The end result? More than 50,000 households (which were then projected up to 150,000 shoppers) were classified into specific segments that allow the Pork Board to monitor and measure pork performance and key metrics by region, retailer, and across the U.S. This also enables the Pork Board to better understand consumer habits as they move to food service channels.

According to Kiersten Hafer, NPB’s vice president of data and insights, Consumer Connect significantly differentiates from segmentation work done by commodity marketing groups.

“Most segmentation strategies stop at identifying consumer groups,” she explained. “Our work identifies the people in each segment, but we also know how to find them and talk to them about the things they care about.

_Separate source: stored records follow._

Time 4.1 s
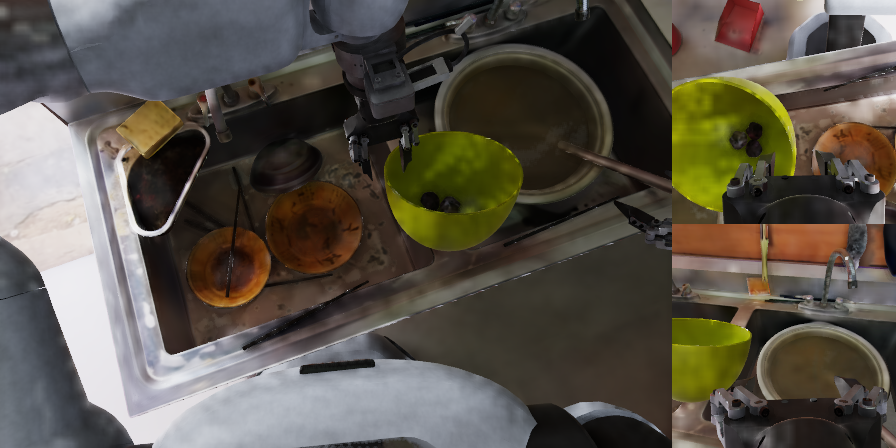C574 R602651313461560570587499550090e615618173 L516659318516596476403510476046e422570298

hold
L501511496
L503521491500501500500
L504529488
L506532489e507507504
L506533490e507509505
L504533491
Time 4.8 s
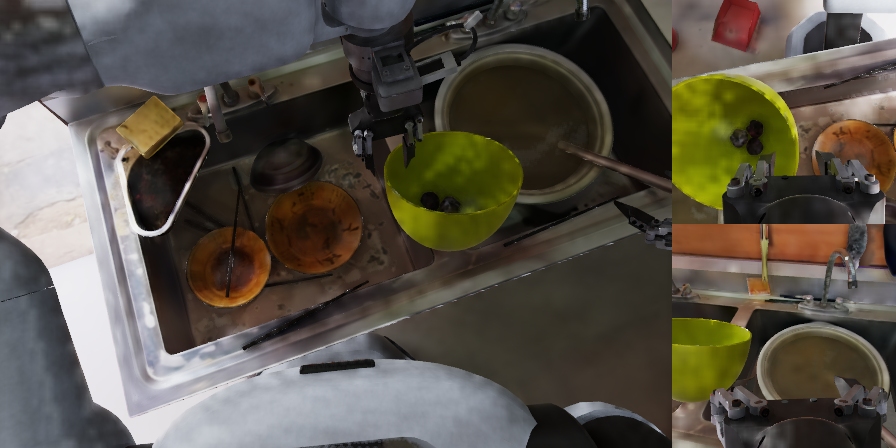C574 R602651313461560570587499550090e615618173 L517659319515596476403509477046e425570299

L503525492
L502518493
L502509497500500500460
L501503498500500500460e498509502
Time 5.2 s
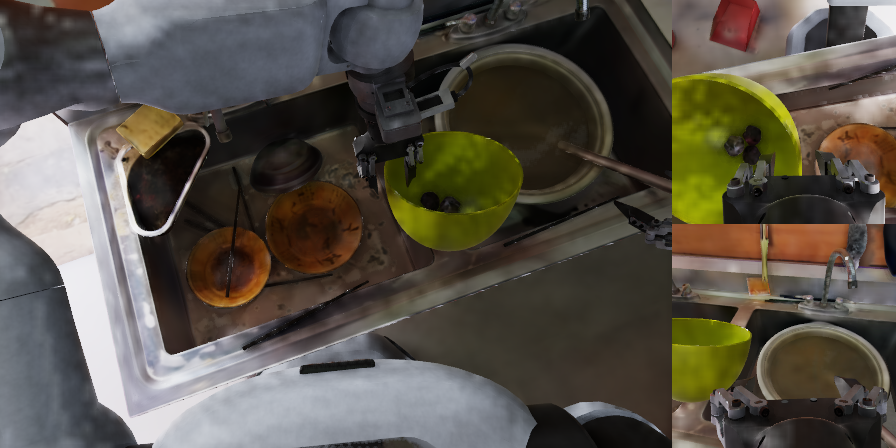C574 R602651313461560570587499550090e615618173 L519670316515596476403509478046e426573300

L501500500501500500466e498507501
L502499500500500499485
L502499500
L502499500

We have tied each segment to specific growth strategies. We have segments we need to protect, but we’ve also identified segments where pork has growth opportunities – both in the short term and long term.”

By going beyond the “who” and into the “how and why,” Consumer Connect allows brands to take the data and move more quickly into informed activation strategies.

“The value to the pork supply chain can’t be overstated,” Hafer noted. “These insights allow the industry to focus on our most important consumers and help craft better-informed strategies that create actionable consumer pull-through strategies that packers, retailers, and food service partners can fund confidently.

To date, NPB’s market growth team has held more than 50 meetings with C-suite-level individuals of supply chain partners of every type and size to showcase the Consumer Connect playbook. The strategies outlined in the playbook identify how supply chain stakeholders can implement this research into their own branding and marketing.

“Helping decision-makers understand where and how to impact their brands and businesses was at the core of the work, and why we invested so heavily,” Hafer said. “This work has brought key investments, initiatives, and progress in areas like sustainability, nutrition, and demand together in a way that hasn’t been possible before now.”

Hafer points to several examples of how supply chain partners have used the insights, including:

  • As a basis for brand and innovation research for brand development.
  • Implementing the consumer-typing tool for their own research and/or coding it into their own custom segmentation.
  • Positioning and selling branded products with segments as their priority targets.
  • Tiering brands and messaging
  • Reviewing current branded offerings, product innovation, and products in the pipeline through the lens of consumer needs and wants. 
  • Evolving trade promotion plans and evaluating the brands, products, and merchandising materials used throughout the shopper journey.
  • Ideating menus and new limited-time offers featuring fresh pork as an ingredient.
  • Tracking issues and understanding which segments need to be prioritized based on topics that could pose a risk to their confidence in pork.

“This is the best time in the past 40 years to reposition pork for the long term,” Fleming said. “We have generations that don’t have the affinity for pork like Boomers did. While that could be interpreted as a threat to our future success, we have a blank slate to engage younger Americans around what matters to them, build a brand they love, and share the flavors and versatility that are unique to pork.”